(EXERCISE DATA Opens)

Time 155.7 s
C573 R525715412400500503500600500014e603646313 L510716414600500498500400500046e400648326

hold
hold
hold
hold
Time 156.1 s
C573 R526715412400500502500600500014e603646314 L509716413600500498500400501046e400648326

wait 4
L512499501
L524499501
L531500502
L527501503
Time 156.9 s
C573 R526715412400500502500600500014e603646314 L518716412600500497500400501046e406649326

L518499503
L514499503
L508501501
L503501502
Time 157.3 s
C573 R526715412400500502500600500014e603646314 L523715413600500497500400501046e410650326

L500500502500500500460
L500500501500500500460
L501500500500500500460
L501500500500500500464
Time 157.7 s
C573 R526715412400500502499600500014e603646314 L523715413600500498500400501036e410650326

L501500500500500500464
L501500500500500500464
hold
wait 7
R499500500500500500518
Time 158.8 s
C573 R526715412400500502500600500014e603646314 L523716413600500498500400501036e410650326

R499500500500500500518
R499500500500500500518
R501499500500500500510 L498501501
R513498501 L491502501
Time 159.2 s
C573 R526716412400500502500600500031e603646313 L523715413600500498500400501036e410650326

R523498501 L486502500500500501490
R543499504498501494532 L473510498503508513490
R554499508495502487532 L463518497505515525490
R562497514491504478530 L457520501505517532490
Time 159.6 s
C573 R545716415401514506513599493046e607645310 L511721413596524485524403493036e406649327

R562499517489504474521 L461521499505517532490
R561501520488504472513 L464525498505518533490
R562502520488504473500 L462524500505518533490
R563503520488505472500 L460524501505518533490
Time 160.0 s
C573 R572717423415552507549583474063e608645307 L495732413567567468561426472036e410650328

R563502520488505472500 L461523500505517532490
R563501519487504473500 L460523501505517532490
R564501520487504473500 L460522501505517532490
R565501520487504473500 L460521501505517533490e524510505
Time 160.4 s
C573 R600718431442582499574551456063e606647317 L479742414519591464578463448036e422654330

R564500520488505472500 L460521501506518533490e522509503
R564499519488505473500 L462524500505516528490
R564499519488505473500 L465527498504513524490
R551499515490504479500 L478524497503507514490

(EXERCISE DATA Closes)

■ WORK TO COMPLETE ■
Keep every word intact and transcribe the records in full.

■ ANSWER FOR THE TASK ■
Time 155.7 s
C573 R525715412400500503500600500014e603646313 L510716414600500498500400500046e400648326

hold
hold
hold
hold
Time 156.1 s
C573 R526715412400500502500600500014e603646314 L509716413600500498500400501046e400648326

wait 4
L512499501
L524499501
L531500502
L527501503
Time 156.9 s
C573 R526715412400500502500600500014e603646314 L518716412600500497500400501046e406649326

L518499503
L514499503
L508501501
L503501502
Time 157.3 s
C573 R526715412400500502500600500014e603646314 L523715413600500497500400501046e410650326

L500500502500500500460
L500500501500500500460
L501500500500500500460
L501500500500500500464
Time 157.7 s
C573 R526715412400500502499600500014e603646314 L523715413600500498500400501036e410650326

L501500500500500500464
L501500500500500500464
hold
wait 7
R499500500500500500518
Time 158.8 s
C573 R526715412400500502500600500014e603646314 L523716413600500498500400501036e410650326

R499500500500500500518
R499500500500500500518
R501499500500500500510 L498501501
R513498501 L491502501
Time 159.2 s
C573 R526716412400500502500600500031e603646313 L523715413600500498500400501036e410650326

R523498501 L486502500500500501490
R543499504498501494532 L473510498503508513490
R554499508495502487532 L463518497505515525490
R562497514491504478530 L457520501505517532490
Time 159.6 s
C573 R545716415401514506513599493046e607645310 L511721413596524485524403493036e406649327

R562499517489504474521 L461521499505517532490
R561501520488504472513 L464525498505518533490
R562502520488504473500 L462524500505518533490
R563503520488505472500 L460524501505518533490
Time 160.0 s
C573 R572717423415552507549583474063e608645307 L495732413567567468561426472036e410650328

R563502520488505472500 L461523500505517532490
R563501519487504473500 L460523501505517532490
R564501520487504473500 L460522501505517532490
R565501520487504473500 L460521501505517533490e524510505
Time 160.4 s
C573 R600718431442582499574551456063e606647317 L479742414519591464578463448036e422654330

R564500520488505472500 L460521501506518533490e522509503
R564499519488505473500 L462524500505516528490
R564499519488505473500 L465527498504513524490
R551499515490504479500 L478524497503507514490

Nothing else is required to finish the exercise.